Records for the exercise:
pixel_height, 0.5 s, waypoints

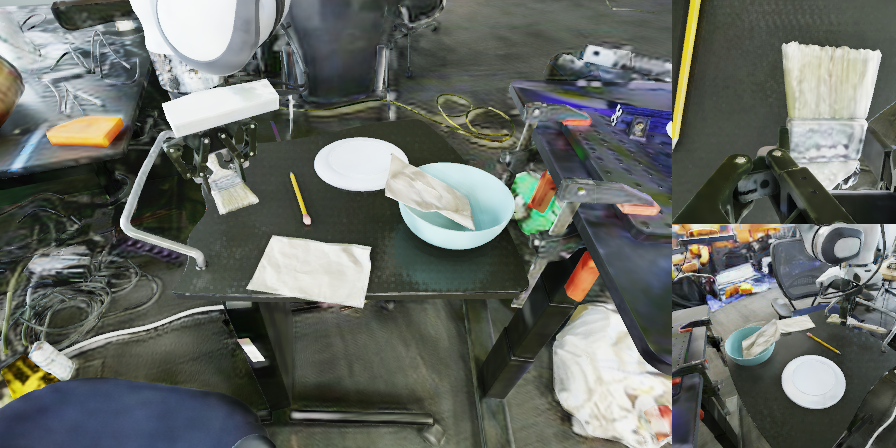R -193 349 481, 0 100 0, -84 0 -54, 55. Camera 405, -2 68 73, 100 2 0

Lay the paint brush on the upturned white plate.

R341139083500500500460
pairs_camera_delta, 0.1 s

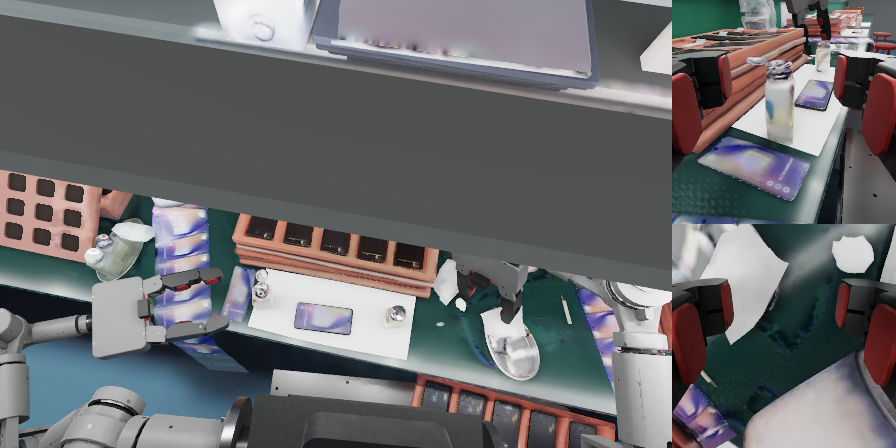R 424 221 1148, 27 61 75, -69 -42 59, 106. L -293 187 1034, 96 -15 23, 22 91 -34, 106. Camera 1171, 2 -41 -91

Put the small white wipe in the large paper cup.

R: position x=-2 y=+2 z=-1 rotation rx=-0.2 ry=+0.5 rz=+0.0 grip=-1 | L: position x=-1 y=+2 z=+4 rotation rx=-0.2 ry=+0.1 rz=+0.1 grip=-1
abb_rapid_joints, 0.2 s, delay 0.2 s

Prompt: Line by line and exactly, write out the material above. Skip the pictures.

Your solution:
pixel_height, 0.5 s, waypoints

R -193 349 481, 0 100 0, -84 0 -54, 55. Camera 405, -2 68 73, 100 2 0

Lay the paint brush on the upturned white plate.

R341139083500500500460
pairs_camera_delta, 0.1 s

R 424 221 1148, 27 61 75, -69 -42 59, 106. L -293 187 1034, 96 -15 23, 22 91 -34, 106. Camera 1171, 2 -41 -91

Put the small white wipe in the large paper cup.

R: position x=-2 y=+2 z=-1 rotation rx=-0.2 ry=+0.5 rz=+0.0 grip=-1 | L: position x=-1 y=+2 z=+4 rotation rx=-0.2 ry=+0.1 rz=+0.1 grip=-1
abb_rapid_joints, 0.2 s, delay 0.2 s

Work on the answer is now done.